Sin embargo, la enajenación actual (esta pesadilla que llamamos progreso), nos hace voltear el rostro ante la muerte. No hablar de ella. Ni pensar en nuestro propio fin. ¿No sería mejor todo lo contrario? ¿No sería mejor que a todos, desde niños, nos hablaran de la muerte, nos educaran para la muerte (propia y ajena) pero no desde el ángulo de una exaltación religiosa de la muerte, sino de una convivencia cotidiana con ella?
Tener conciencia de nuestro propio fin, de que podemos morir en exactamente cualquier momento y por cualquier misterioso motivo, nos puede hacer valorar mejor la vida misma. Y, aunque suene contradictorio, vivirla con mayor calidad, alegría, intensidad, conciencia.
Cuando los generales romanos tornaban triunfales a Roma y desfilaban por sus calles, un esclavo iba detrás de ellos con la tarea de recordarles que todo es pasajero. “Memento mori”, le decía durante el desfile, recuerda que morirás.
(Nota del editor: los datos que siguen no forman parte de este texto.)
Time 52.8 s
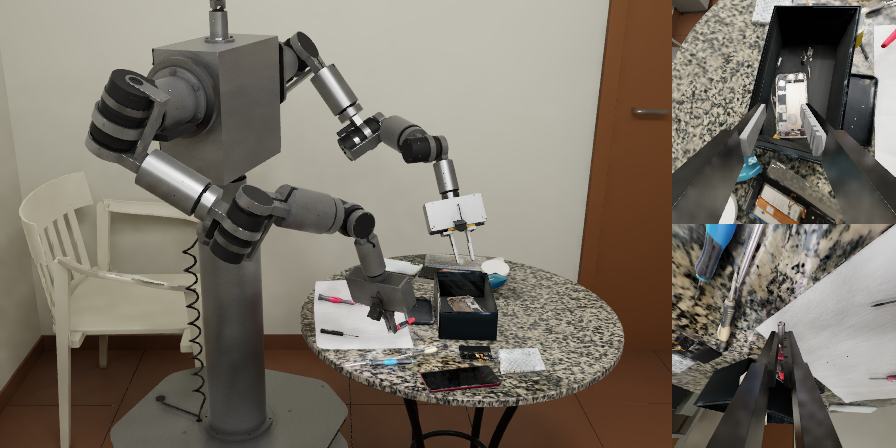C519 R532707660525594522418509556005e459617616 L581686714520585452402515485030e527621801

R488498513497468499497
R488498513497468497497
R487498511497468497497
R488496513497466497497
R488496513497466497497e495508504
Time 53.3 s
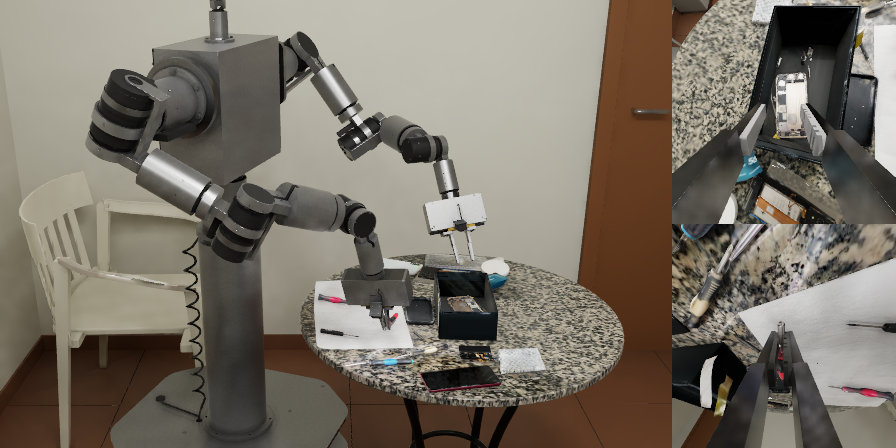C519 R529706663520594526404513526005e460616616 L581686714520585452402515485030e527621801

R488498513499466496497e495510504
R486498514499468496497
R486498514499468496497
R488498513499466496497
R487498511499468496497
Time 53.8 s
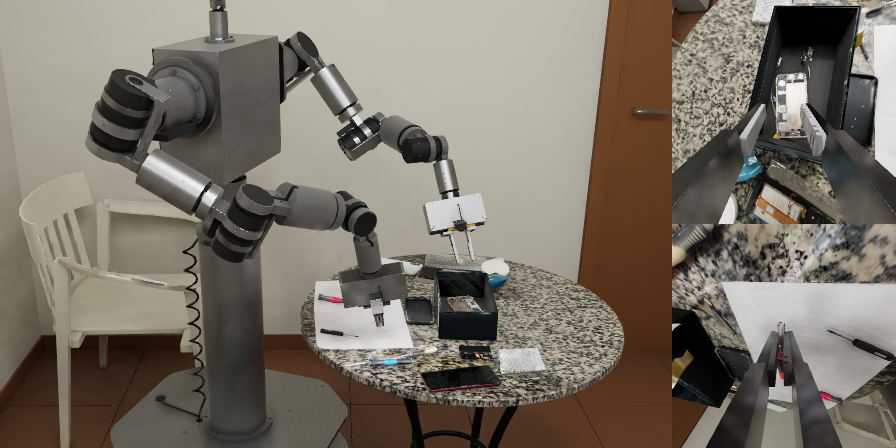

Y se hacía para que los generales no incurrieran en la soberbia de actuar como inmortales.
La muerte despierta diferentes sentimientos pero impone una única certeza: es algo de lo que no escaparemos. Y esa certeza absoluta es, fin de cuentas, lo que debería darle un valor supremo a la vida misma. Acaso de ahí provenga otro dicho que complementa al anterior: “Carpe diem”, aprovecha el día. Puede que sea el último que tengas.
(Publicado en la revista Séptimo Sentido de La Prensa Gráfica, domingo 30 de mayo 2010).